San Antonio Symphony's Lang-Lessing Says To 'Look Deeper' Into Music

San Antonio Symphony
Sebastian Lang-Lessing

The San Antonio Symphony's fall performance season starts on Saturday. Music Director Sebastian Lang-Lessing's enthusiasm for the performances ahead is catching.

"We have the great, great American pianist Emanuel Ax coming in to play Beethoven's Fifth Piano Concerto, The Emperor.  Now, if you look at the program it looks like 'God, these are the most standard pieces in the repertoire'," he says.

Lang-Lessing encourages the audience to look deeper than just the surface.

"It's the context when it was written.  The aftermath of the French Revolution and the reaction that followed.  We always say that is destiny knocking at the door. No, no, no, no!" he exclaims, hitting his desk to the beat. "This is the prisoner rattling with his chains and the bars of his prison and trying to escape and trying to fight back."

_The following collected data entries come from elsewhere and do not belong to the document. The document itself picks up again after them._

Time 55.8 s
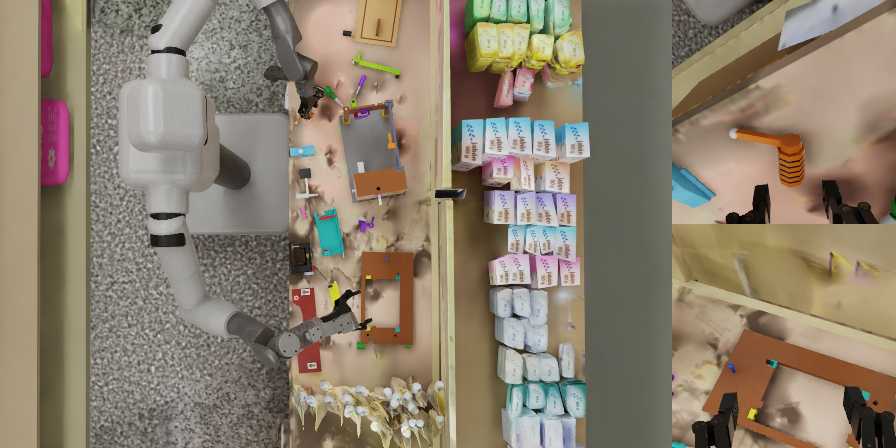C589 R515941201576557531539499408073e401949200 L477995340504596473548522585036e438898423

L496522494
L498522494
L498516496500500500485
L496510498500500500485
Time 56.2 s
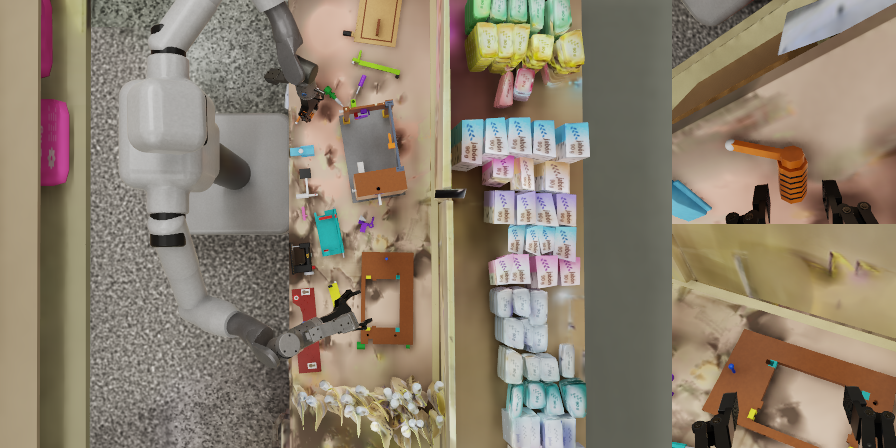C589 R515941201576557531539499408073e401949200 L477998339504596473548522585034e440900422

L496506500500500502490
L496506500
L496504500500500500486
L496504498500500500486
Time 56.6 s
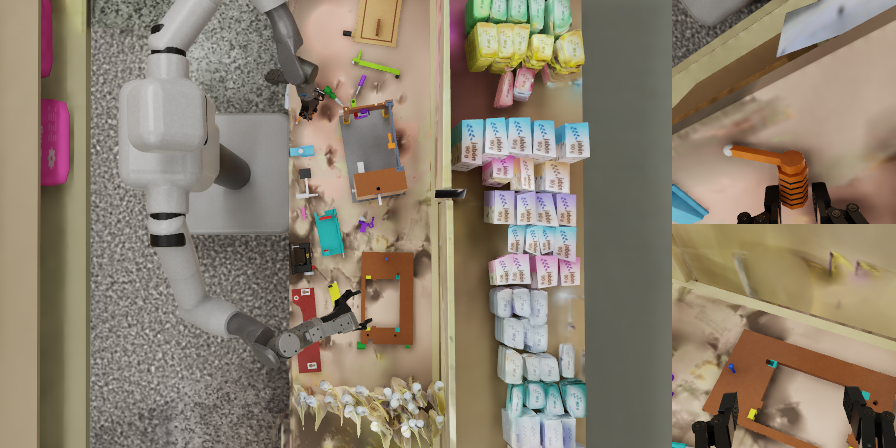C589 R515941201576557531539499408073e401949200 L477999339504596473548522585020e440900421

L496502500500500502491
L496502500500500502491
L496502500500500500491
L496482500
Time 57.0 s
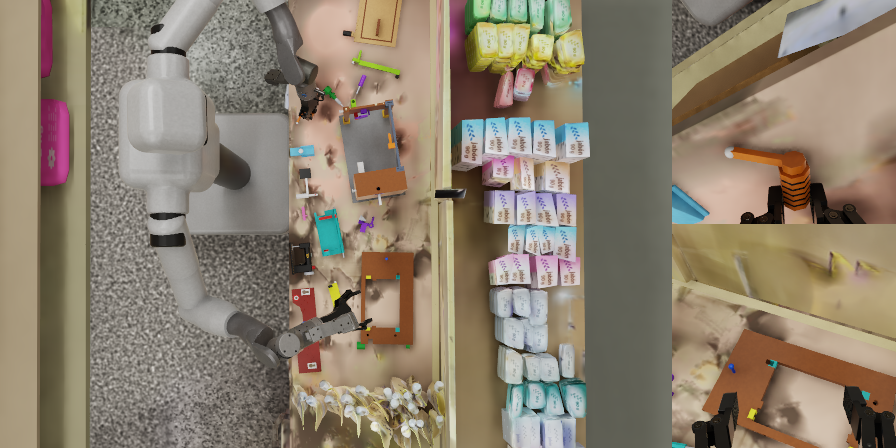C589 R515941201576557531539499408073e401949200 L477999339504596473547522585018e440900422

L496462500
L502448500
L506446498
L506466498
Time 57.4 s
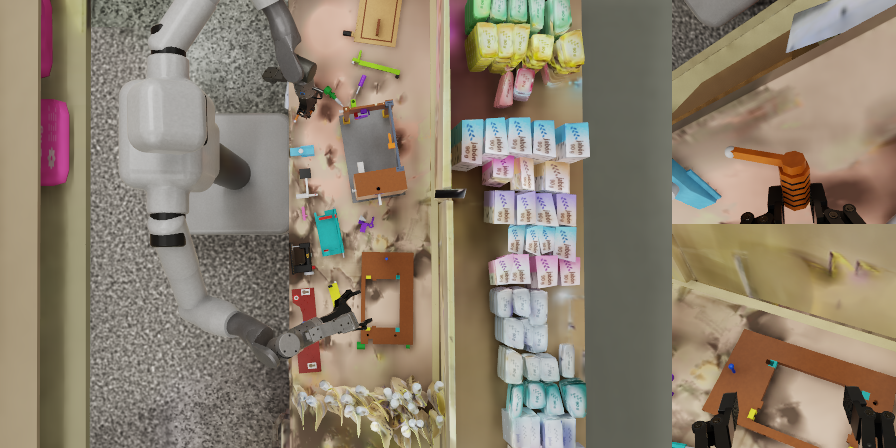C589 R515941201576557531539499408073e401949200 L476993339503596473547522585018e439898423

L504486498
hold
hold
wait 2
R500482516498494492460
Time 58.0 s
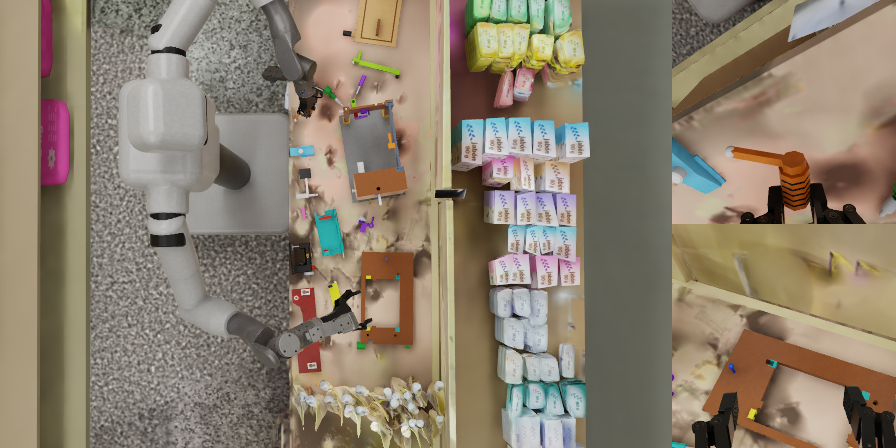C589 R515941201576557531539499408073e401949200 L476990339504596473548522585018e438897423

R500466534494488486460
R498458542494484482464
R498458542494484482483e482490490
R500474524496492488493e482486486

You may never hear Beethoven's Fifth the same way.

"And if you see how Beethoven Fifth finishes, going from the C Minor to this C Major glorious liberation, it is a revolution!"

The evening starts with the Egmont Overture, and Lang-Lessing sees more human drama there.

"And Egmont is all about an oppressed country. The Spanish, that oppressed Belgium and the Netherlands. But it is also about the Revolution and the uprising against oppression," he says. "We want to bring this music to life to a degree to which it actually has a relevance to us now, and I think that all these pieces have that in common – an extreme revolutionary and exhilarating relevance to us."

Unlike most symphony performances, the Symphony's Saturday Tobin event is one night only.

"We are really looking forward to it," Lang-Lessing says.